State to pay $500K toward road expansion in Bowling Green’s Kentucky Transpark

BOWLING GREEN, Ky. – Kentucky state government awarded $500,000 to Bowling Green and Warren County for a new road which will provide access to a newer business and to a nearly 300-acre expansion of the Kentucky Transpark.
Governor Andy Beshear announced Monday afternoon that the Kentucky Transpark expansion will receive the money from state funds to boost economic development in Bowling Green.
Coming to the Kentucky Transpark expansion, funded partially by the city, county, and state, is a new road called Prosperity Drive.
This new road will allow for economic expansion in the Transpark allowing new businesses to build and current businesses to grow and expand, according to Ron Bunch, the president and CEO of the Bowling Green Chamber of Commerce.
“We’ve now developed out the first phase of the park, so we had to shift to the second phase of the park by adding additional acreage and so now you’ve got an expansion to the Transpark,” said Bunch.
This new road, Prosperity Drive, will connect the currently occupied 84 acres to the additional acres for expansion.
“This investment in a road is investment in preparing to do economic development so in the absence of that, you are not prepared to be successful so I think it’s great that team Kentucky sees that value even in a pandemic in investing in preparing for future economic development. It’ll help us recover from the pandemic. It’ll help us keep driving the economy forward and so I think it is a very strategic and thoughtful investment,” said Bunch.
More than an estimated 1,000 new jobs will be created as a result of the road addition and continued expansion of the Transpark, based on a growth track of jobs per acre.

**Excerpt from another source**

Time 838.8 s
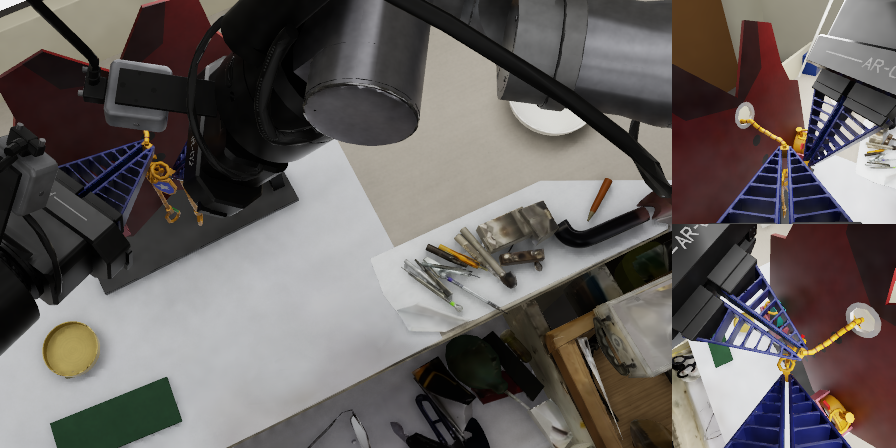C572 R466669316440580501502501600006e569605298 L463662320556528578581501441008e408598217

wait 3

“When a company creates a job that is a manufacturer in the Transpark it creates another 2.5 or supports another 2.5 jobs in our economy and so this 300 acres and half million dollars toward this road will position us to continue to be successful,” said Bunch.
The road is expected to cost around or under $2 million, with the state contributing $500,000 toward the project.
The project will soon be contracted out and likely will begin in the next month or two.
The road is expected to be complete within about six to eight months after construction begins.